INDICATIONS: Please see my dictated history and physical and clinic notes. There has been no change. Review of systems is negative. Risks, benefits, options, prolonged rehabilitation, closure discussed at length. The patient and her husband elected to proceed.

PROCEDURE: The patient was brought to the operating room and placed on the operating table in supine position. After induction of adequate general anesthesia, 1 g of Ancef was given. The patient was carefully placed in the beach chair position with all pressure points padded and the left shoulder was prepped and draped in a sterile manner.

Diagnostic arthroscopy was performed of the left glenohumeral joint. The findings were as follows:
1. Glenohumeral surfaces were normal.
2. Inferior recess and posterior bare areas normal.
3. Anterior capsuloligamentous complex and subscapularis were normal.
4. The biceps tendon was completely normal.
5. The posterior capsuloligamentous complex was normal.
6. There was some synovitis in the anterior and superior aspect of the shoulder.
7. There was a very large retracted rotator cuff tear.

Based on these findings, I debrided the synovitis in the shoulder and removed the arthroscope and placed it in the subacromial space. Likewise, there was a fairly significant amount of bursitis which is debrided.

The rotator cuff tear was studied. The subscapularis was intact. The infraspinatus was intact. The supraspinatus was torn and retracted medially to the level of the glenoid.

Fortunately, I was able to grasp the edge of the free supraspinatus and bring it down to a bleeding bony bed.

Therefore, we fractioned the bone. We then pulled the tendon out to its resting length and placed two side-to-side sutures between the supra and infraspinatus tendons to thereby hold this in place.

Once this was done, one HEALIX 4.5 BR anchor was placed just posterior to the biceps tendon. This was a triple-loaded anchor and three simple sutures were passed in order to repair the posterior aspect of the tear.

This still left a fairly large gap between the leading edge of the supraspinatus and the subscapularis. Even though this was a rotator interval, it was fairly large and it was felt that it was ill advised to leave this in a 46-year-old woman.

Therefore, I placed one anchor just anterior to the biceps tendon and secured the leading edge gently and the third suture was removed.

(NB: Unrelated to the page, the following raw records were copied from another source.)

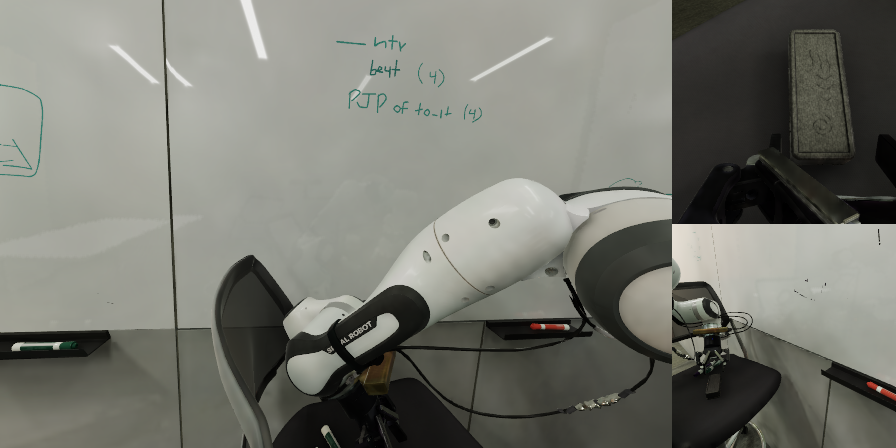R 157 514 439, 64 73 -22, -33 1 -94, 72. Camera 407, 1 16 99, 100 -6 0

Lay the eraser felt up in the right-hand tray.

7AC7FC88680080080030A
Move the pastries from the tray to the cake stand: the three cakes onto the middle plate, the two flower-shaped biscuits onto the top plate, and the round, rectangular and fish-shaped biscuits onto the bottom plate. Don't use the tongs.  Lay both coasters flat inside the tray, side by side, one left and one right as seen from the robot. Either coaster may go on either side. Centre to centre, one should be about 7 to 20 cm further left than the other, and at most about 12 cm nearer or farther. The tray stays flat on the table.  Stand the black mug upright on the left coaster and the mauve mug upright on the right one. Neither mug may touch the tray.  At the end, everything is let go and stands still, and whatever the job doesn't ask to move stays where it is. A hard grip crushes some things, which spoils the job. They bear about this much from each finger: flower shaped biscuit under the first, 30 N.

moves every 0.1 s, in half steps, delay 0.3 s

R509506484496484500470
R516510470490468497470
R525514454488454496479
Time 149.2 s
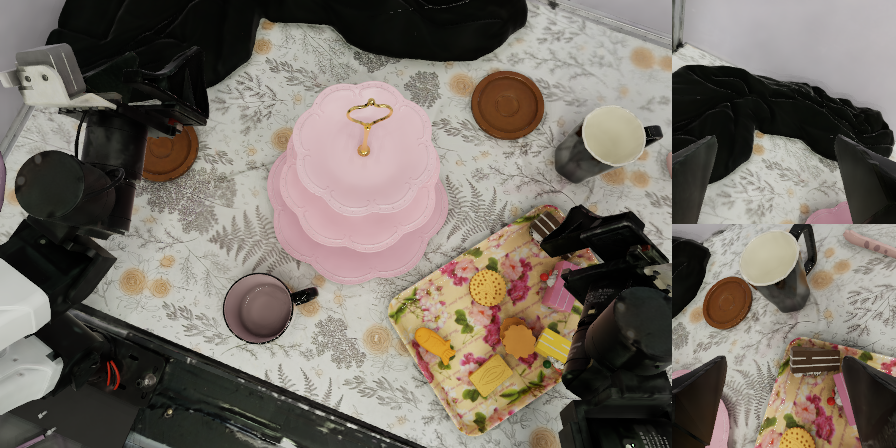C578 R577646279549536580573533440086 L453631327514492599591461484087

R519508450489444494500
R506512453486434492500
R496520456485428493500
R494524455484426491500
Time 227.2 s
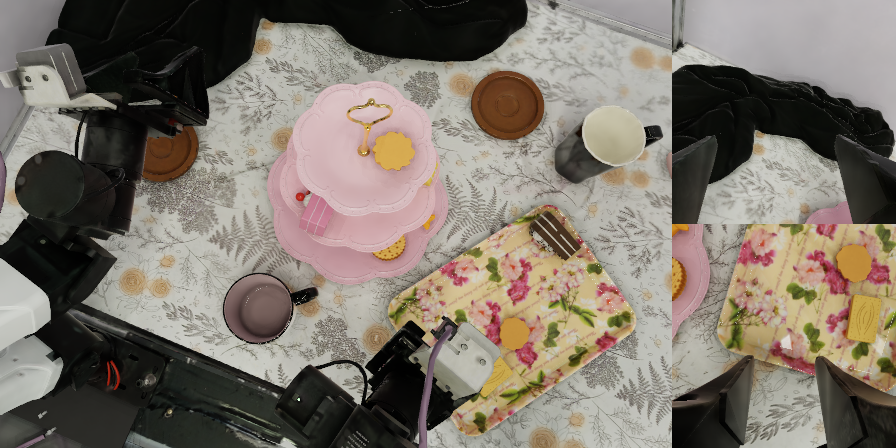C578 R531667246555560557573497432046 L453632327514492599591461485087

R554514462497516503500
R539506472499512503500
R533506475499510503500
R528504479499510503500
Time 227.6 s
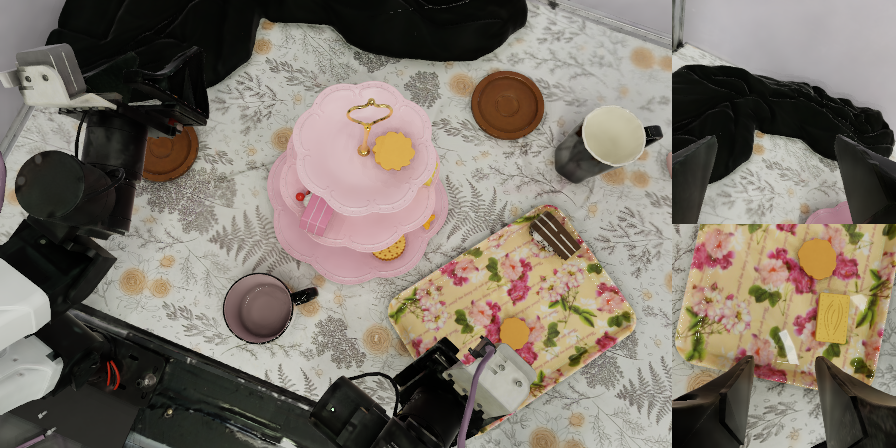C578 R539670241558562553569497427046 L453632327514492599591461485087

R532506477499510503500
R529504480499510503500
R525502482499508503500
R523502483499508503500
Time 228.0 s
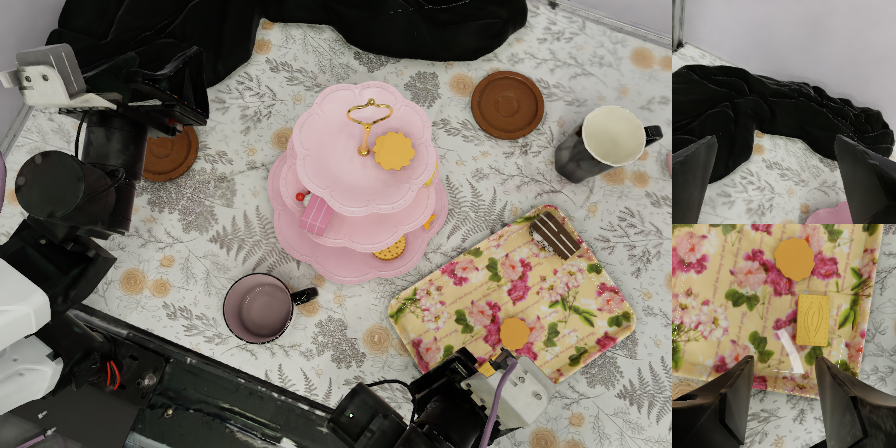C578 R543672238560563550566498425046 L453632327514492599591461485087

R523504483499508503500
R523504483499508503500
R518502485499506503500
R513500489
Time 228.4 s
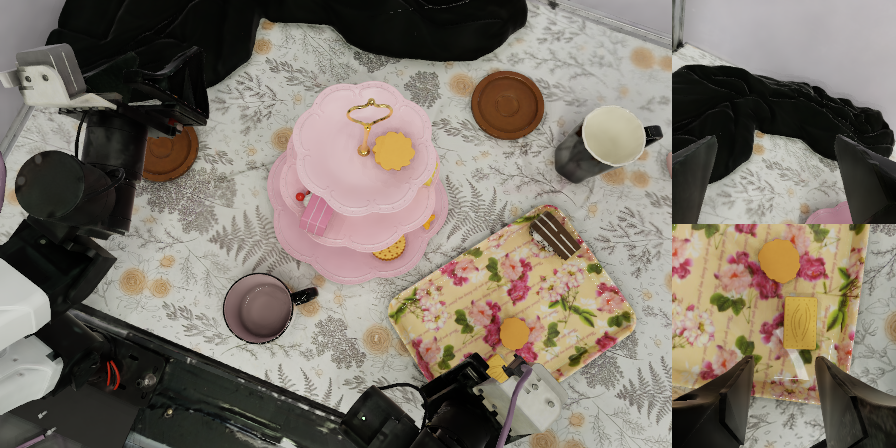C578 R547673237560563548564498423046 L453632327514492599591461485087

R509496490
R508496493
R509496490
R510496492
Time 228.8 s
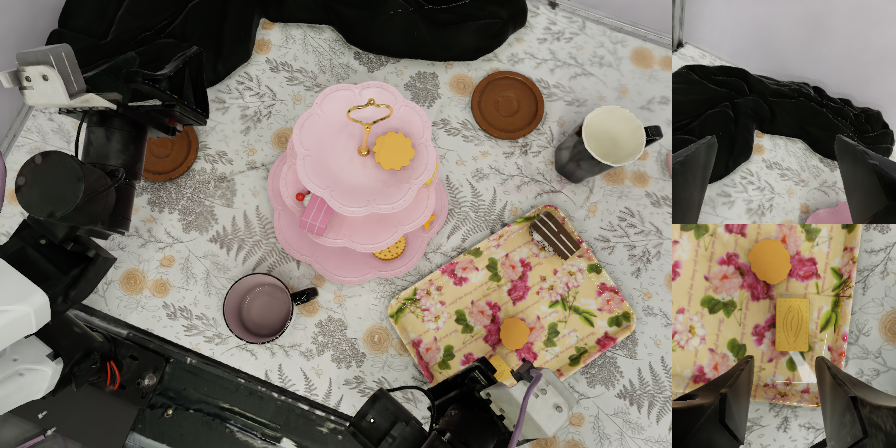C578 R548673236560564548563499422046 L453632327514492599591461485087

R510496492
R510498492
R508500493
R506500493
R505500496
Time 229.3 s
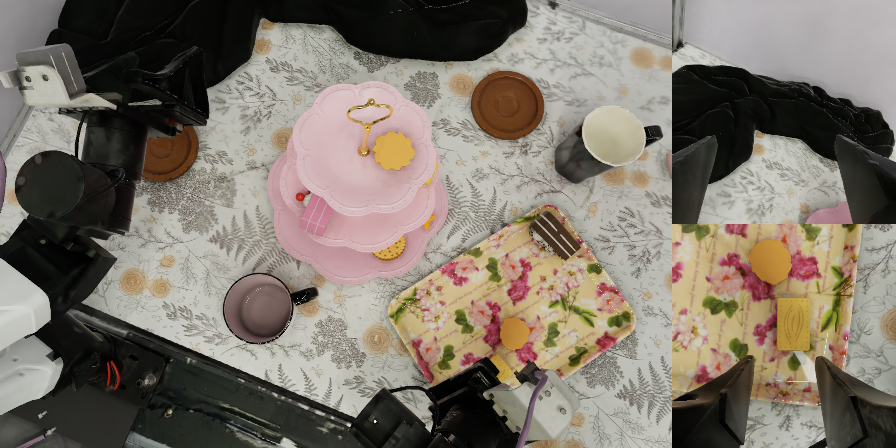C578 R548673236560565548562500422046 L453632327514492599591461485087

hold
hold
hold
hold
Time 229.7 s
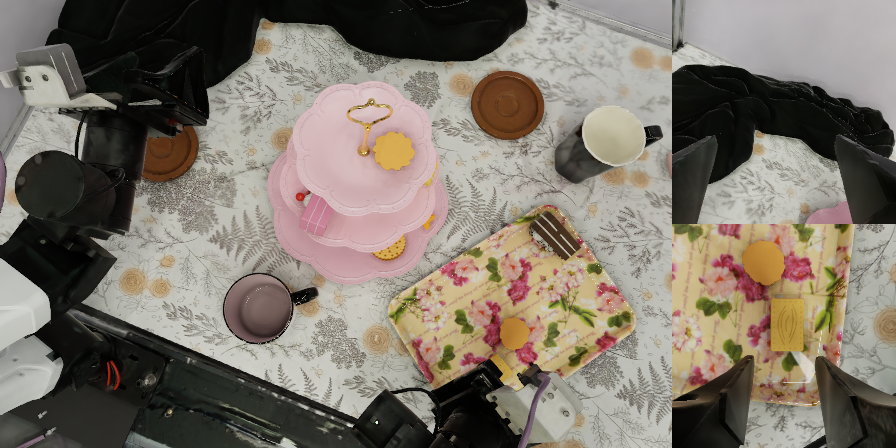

At this time, the repair was probed and found to be quite stable.

I then took the 3 sutures in the posterior ankle and brought them laterally and impacted them into the greater tuberosity using a PopLok device affecting a double-row repair.

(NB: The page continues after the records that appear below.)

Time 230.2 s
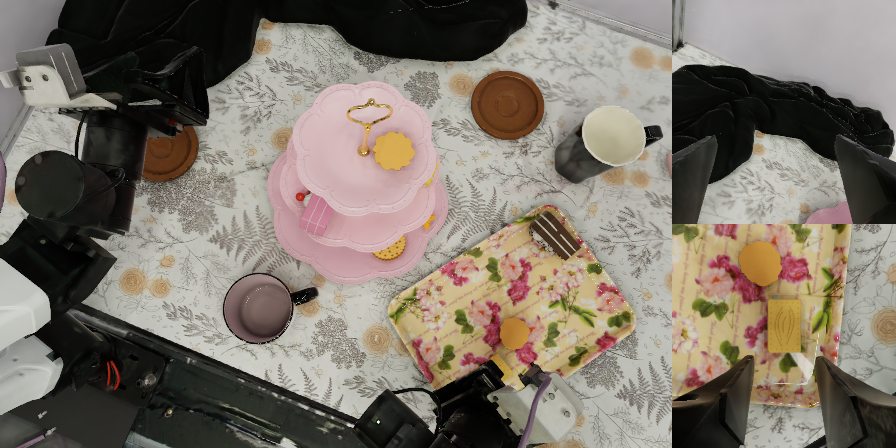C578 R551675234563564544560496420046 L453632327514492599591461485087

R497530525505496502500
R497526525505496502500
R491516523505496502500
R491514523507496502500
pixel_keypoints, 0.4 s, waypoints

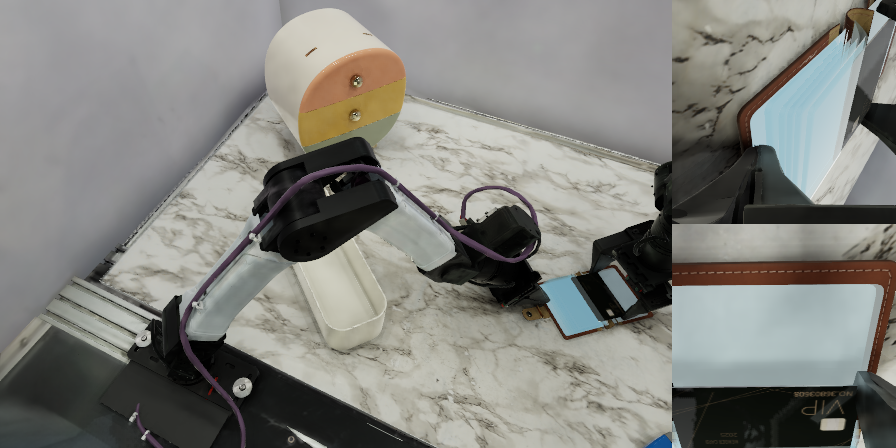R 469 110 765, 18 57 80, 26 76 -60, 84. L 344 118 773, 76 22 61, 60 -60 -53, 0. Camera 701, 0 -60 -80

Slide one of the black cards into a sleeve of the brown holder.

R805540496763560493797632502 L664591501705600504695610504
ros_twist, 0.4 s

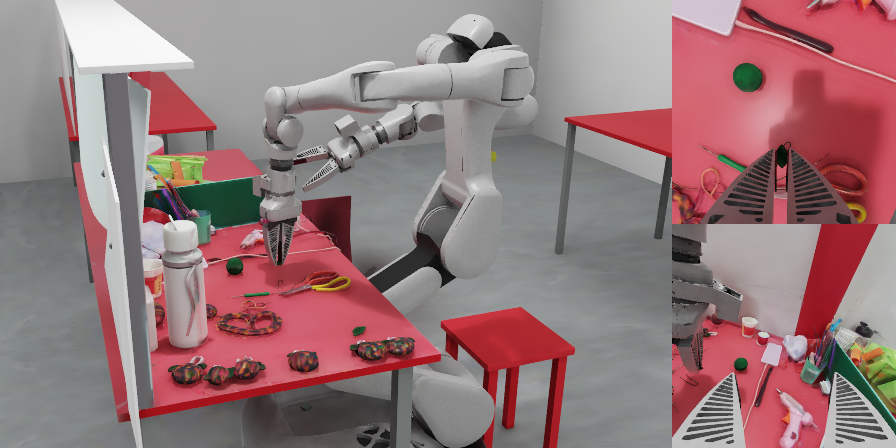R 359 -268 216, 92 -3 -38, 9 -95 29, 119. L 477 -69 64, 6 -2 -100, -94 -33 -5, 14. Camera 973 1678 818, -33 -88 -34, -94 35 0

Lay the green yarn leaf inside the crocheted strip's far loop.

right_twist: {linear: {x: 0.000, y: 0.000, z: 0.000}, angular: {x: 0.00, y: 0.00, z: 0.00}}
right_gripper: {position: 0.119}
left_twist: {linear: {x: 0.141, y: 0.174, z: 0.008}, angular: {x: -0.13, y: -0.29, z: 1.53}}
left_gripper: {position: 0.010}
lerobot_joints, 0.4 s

At this point, the arthroscope was inserted into the joint. The repair appeared to be solid. There was no evidence of incarceration of the biceps tendon.

At this point, the arthroscope was removed. Portals closed in standard fashion. Sterile dressing was applied. The patient was awakened and transported to the recovery room in stable condition. There were no complications.

My questions are:
1. Does this look more like a 29827?
2. Where is the documentation to support 29826?
3. In order to code 29822, does he need to be more specific about where exactly in the shoulder he debrided the synovitis, or is this good enough?